What about .pst files on Linux?
Well, the .pst file format is proprietary to Microsoft. I don’t know of any e-mail products or add-in’s that let you use it. However, there are several utilities that let you pull messages out of the .pst. That’s what I did.

First, I installed this utility called readpst:

$ sudo apt-get install readpst

Then, using this command-line:

$ readpst -o ~/ArchivedMessages -D -j 4 -r -tea -u -w -m ./ArchiveBackup.pst

this extracts the messages (keeping the folder structure) and creates files in .msg, and .eml format. The .eml format is significant because I’ve been using Mozilla Thunderbird for mail, and I can double-click on an .eml file (which represents a whole e-mail, intact, with attachments) – and it opens as a Thunderbird message – which I can forward, copy, print, etc.

So now instead of seeing a folder structure in Outlook with the messages, I now have a directory structure on Linux where it’s one file per message (with the attachments MIME-encoded within).

How do you search/forward those messages?
For searching, I feel compelled to do it the Linux-y way: from the command-line. I can easily use “grep” to recursively look in all of those messages for a piece of text. For example:

$ grep -T -I -o -H -n -r "..........very.........." .

You can go look up each one of those arguments if you like – I just open the man page:

$ man grep

and slowly build up my command. In this case, if I were in the ArchivedMessages folder, I could run this command and bring back every place where I had the word “very” – and it returns up to 10 characters on the left and 10 characters on the right (those are the dots). There are several ways to do this, this is just one.

EmailGrep

This returns the file name, the line number where these match, and the keyword with 10 characters on either side of that keyword.

Now, doesn’t this smell like it should be a script? Of course! So, I’ll likely refine this. Maybe make a “findmail” where you pass in the keyword, and the script does the rest, sorts it, and gives you a pretty outcome.
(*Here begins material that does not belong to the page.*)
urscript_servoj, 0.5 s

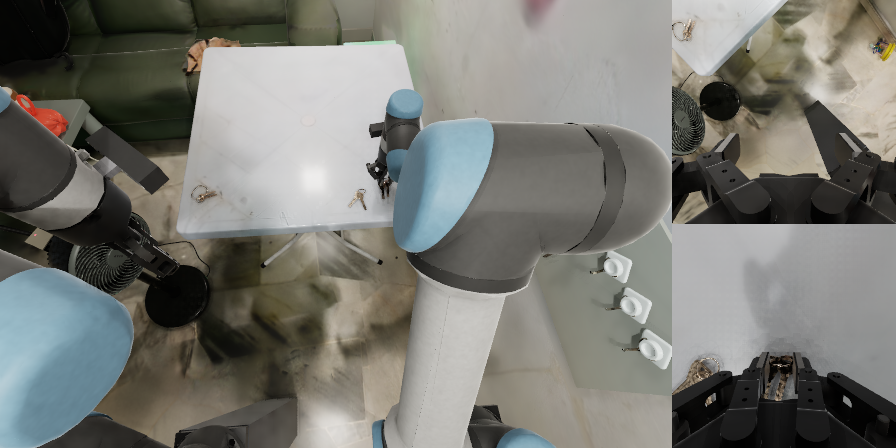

I’ll also probably create a script to rename the files. Maybe like FromLine_ToLine _Subject_Date.eml – that way I could easily search on obvious things like that, and be able to tell what is in the file – right from the file system without opening the e-mail.

As far as viewing, printing, forwarding an old e-mail (like, for legal purposes), as discussed I can simply double-click the .eml file and it opens in Mozilla Thunderbird as if it were any other message. From there I can forward or print just like it was any other e-mail!

The future:
I’m not terribly excited about this .pst approach, but it pretty-much works. Instead, one of my upcoming projects is I’m going to figure out – once-and-for-all – how to host a simple IMAP and SMTP server on Linux and I’m going to host my own e-mail. I’ll pull in all of my e-mail accounts to this one mailbox, which I can then manage within IMAP. Since I will own it, it will be more secure, it can be backed-up, and I should be able to have one central store for all e-mail I need to keep across all e-mail accounts.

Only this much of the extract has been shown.